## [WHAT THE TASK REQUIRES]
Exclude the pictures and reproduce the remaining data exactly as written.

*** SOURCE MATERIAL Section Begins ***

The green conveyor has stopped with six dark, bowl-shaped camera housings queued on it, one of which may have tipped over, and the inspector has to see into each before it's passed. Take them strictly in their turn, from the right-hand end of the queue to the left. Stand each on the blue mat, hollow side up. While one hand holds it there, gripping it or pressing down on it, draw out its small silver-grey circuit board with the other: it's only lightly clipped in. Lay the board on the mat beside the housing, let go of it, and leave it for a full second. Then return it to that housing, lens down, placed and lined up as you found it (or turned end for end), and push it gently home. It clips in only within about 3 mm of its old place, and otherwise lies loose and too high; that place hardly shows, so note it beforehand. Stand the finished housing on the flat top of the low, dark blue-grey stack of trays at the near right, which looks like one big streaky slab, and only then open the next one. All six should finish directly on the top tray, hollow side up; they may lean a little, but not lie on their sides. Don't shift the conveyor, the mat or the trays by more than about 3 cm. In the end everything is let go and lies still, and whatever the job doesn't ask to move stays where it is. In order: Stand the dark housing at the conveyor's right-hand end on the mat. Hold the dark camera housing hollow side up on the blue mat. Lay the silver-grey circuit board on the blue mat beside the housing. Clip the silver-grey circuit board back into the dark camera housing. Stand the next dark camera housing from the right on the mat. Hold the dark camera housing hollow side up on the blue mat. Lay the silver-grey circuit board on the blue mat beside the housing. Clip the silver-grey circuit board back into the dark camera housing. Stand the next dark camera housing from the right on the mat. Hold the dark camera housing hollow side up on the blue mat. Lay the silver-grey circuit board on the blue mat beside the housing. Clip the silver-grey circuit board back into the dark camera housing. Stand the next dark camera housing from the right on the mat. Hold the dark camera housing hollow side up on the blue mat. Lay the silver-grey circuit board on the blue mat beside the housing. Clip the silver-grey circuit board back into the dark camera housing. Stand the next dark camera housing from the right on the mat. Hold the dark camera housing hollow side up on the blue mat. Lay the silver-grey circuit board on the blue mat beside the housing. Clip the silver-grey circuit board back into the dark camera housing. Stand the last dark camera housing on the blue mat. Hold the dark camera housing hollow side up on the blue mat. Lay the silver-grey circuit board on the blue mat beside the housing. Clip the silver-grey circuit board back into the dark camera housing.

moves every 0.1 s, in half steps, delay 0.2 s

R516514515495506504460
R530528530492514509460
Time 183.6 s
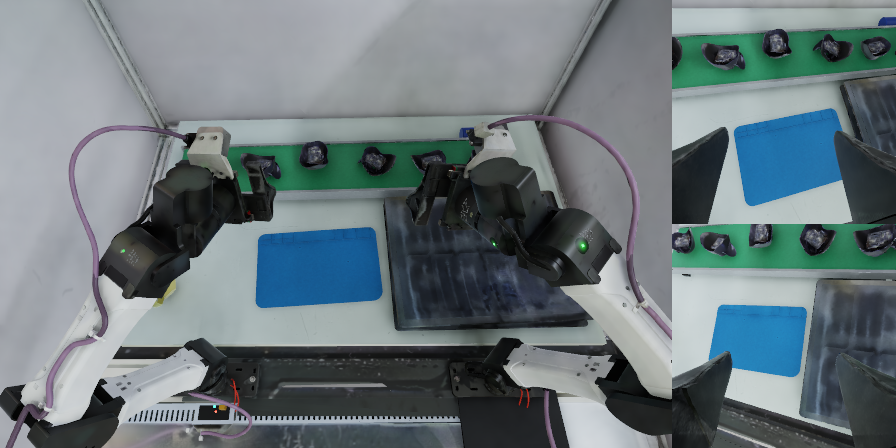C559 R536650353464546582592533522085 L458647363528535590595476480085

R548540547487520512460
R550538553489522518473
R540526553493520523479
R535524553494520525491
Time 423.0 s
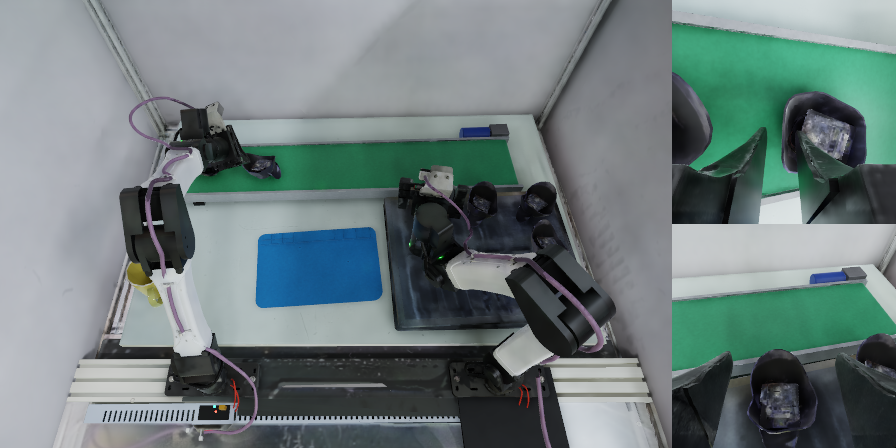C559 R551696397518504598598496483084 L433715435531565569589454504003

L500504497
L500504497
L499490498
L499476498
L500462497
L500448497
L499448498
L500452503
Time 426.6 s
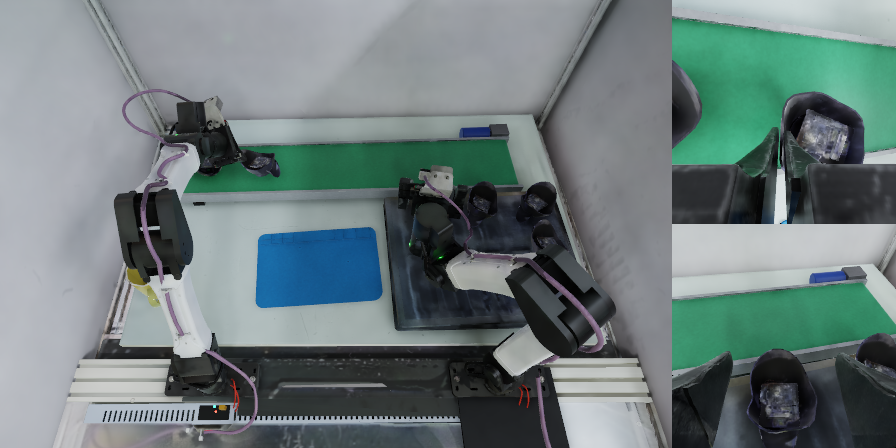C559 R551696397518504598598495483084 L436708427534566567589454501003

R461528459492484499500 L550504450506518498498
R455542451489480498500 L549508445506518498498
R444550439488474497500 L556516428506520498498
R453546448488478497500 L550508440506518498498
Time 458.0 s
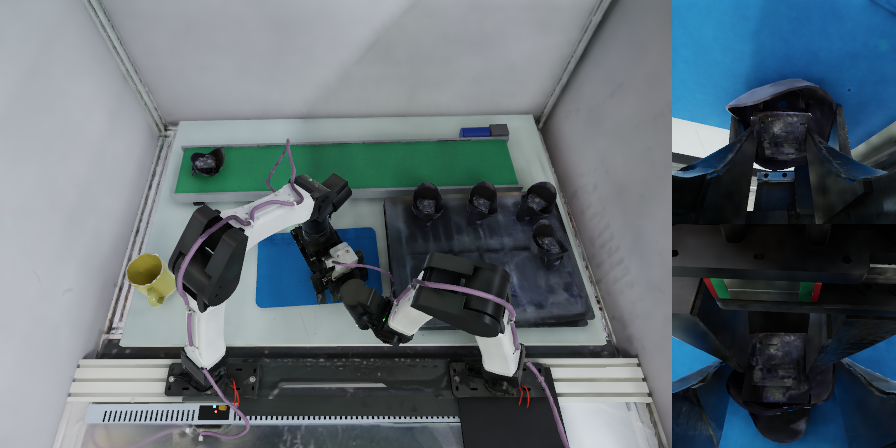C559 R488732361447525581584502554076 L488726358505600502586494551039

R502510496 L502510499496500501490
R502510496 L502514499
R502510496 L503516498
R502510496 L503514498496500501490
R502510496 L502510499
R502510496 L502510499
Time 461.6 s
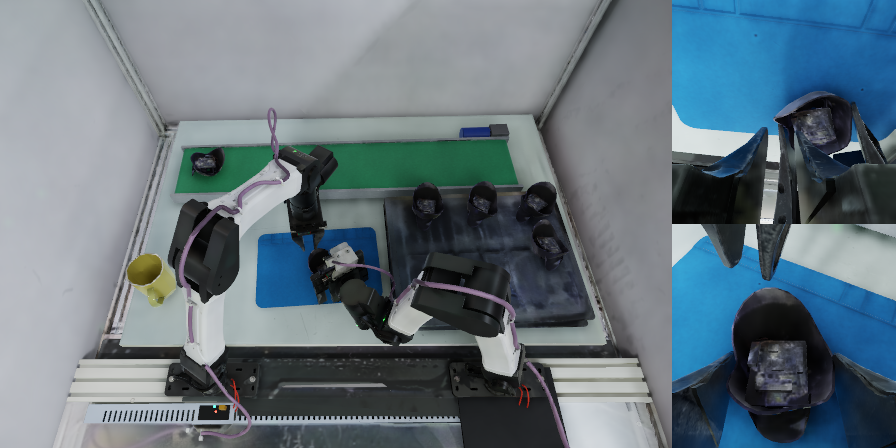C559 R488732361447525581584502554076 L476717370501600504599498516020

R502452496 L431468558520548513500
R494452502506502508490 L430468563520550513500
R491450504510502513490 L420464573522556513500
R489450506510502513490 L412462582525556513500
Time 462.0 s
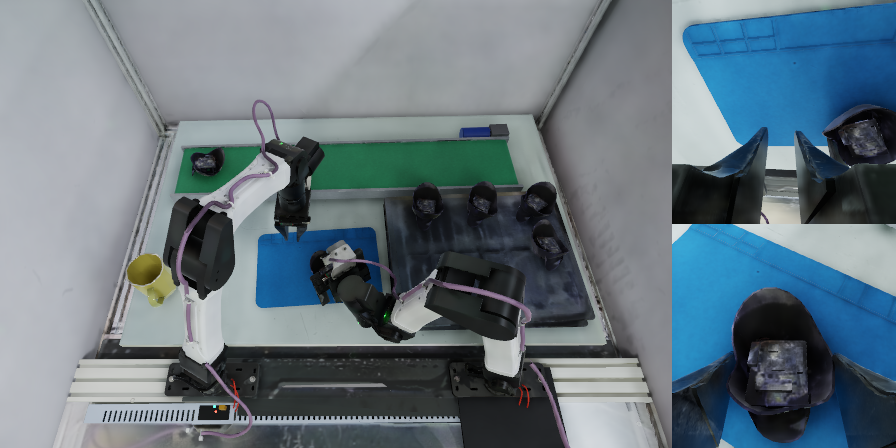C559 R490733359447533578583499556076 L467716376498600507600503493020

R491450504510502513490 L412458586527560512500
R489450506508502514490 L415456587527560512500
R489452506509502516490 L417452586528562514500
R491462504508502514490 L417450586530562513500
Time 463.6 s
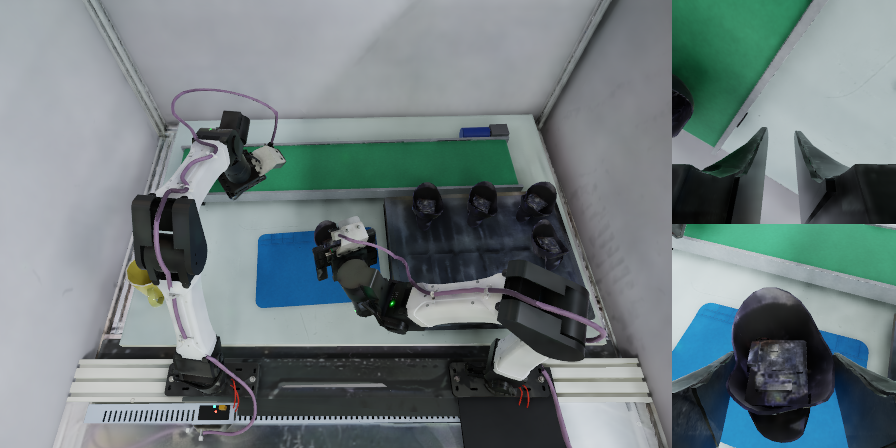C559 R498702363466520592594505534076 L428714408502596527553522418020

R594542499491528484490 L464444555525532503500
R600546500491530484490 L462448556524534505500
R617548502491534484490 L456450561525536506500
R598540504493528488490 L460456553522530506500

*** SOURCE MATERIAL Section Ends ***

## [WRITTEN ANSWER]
The green conveyor has stopped with six dark, bowl-shaped camera housings queued on it, one of which may have tipped over, and the inspector has to see into each before it's passed. Take them strictly in their turn, from the right-hand end of the queue to the left. Stand each on the blue mat, hollow side up. While one hand holds it there, gripping it or pressing down on it, draw out its small silver-grey circuit board with the other: it's only lightly clipped in. Lay the board on the mat beside the housing, let go of it, and leave it for a full second. Then return it to that housing, lens down, placed and lined up as you found it (or turned end for end), and push it gently home. It clips in only within about 3 mm of its old place, and otherwise lies loose and too high; that place hardly shows, so note it beforehand. Stand the finished housing on the flat top of the low, dark blue-grey stack of trays at the near right, which looks like one big streaky slab, and only then open the next one. All six should finish directly on the top tray, hollow side up; they may lean a little, but not lie on their sides. Don't shift the conveyor, the mat or the trays by more than about 3 cm. In the end everything is let go and lies still, and whatever the job doesn't ask to move stays where it is. In order: Stand the dark housing at the conveyor's right-hand end on the mat. Hold the dark camera housing hollow side up on the blue mat. Lay the silver-grey circuit board on the blue mat beside the housing. Clip the silver-grey circuit board back into the dark camera housing. Stand the next dark camera housing from the right on the mat. Hold the dark camera housing hollow side up on the blue mat. Lay the silver-grey circuit board on the blue mat beside the housing. Clip the silver-grey circuit board back into the dark camera housing. Stand the next dark camera housing from the right on the mat. Hold the dark camera housing hollow side up on the blue mat. Lay the silver-grey circuit board on the blue mat beside the housing. Clip the silver-grey circuit board back into the dark camera housing. Stand the next dark camera housing from the right on the mat. Hold the dark camera housing hollow side up on the blue mat. Lay the silver-grey circuit board on the blue mat beside the housing. Clip the silver-grey circuit board back into the dark camera housing. Stand the next dark camera housing from the right on the mat. Hold the dark camera housing hollow side up on the blue mat. Lay the silver-grey circuit board on the blue mat beside the housing. Clip the silver-grey circuit board back into the dark camera housing. Stand the last dark camera housing on the blue mat. Hold the dark camera housing hollow side up on the blue mat. Lay the silver-grey circuit board on the blue mat beside the housing. Clip the silver-grey circuit board back into the dark camera housing.

moves every 0.1 s, in half steps, delay 0.2 s

R516514515495506504460
R530528530492514509460
Time 183.6 s
C559 R536650353464546582592533522085 L458647363528535590595476480085

R548540547487520512460
R550538553489522518473
R540526553493520523479
R535524553494520525491
Time 423.0 s
C559 R551696397518504598598496483084 L433715435531565569589454504003

L500504497
L500504497
L499490498
L499476498
L500462497
L500448497
L499448498
L500452503
Time 426.6 s
C559 R551696397518504598598495483084 L436708427534566567589454501003

R461528459492484499500 L550504450506518498498
R455542451489480498500 L549508445506518498498
R444550439488474497500 L556516428506520498498
R453546448488478497500 L550508440506518498498
Time 458.0 s
C559 R488732361447525581584502554076 L488726358505600502586494551039

R502510496 L502510499496500501490
R502510496 L502514499
R502510496 L503516498
R502510496 L503514498496500501490
R502510496 L502510499
R502510496 L502510499
Time 461.6 s
C559 R488732361447525581584502554076 L476717370501600504599498516020

R502452496 L431468558520548513500
R494452502506502508490 L430468563520550513500
R491450504510502513490 L420464573522556513500
R489450506510502513490 L412462582525556513500
Time 462.0 s
C559 R490733359447533578583499556076 L467716376498600507600503493020

R491450504510502513490 L412458586527560512500
R489450506508502514490 L415456587527560512500
R489452506509502516490 L417452586528562514500
R491462504508502514490 L417450586530562513500
Time 463.6 s
C559 R498702363466520592594505534076 L428714408502596527553522418020

R594542499491528484490 L464444555525532503500
R600546500491530484490 L462448556524534505500
R617548502491534484490 L456450561525536506500
R598540504493528488490 L460456553522530506500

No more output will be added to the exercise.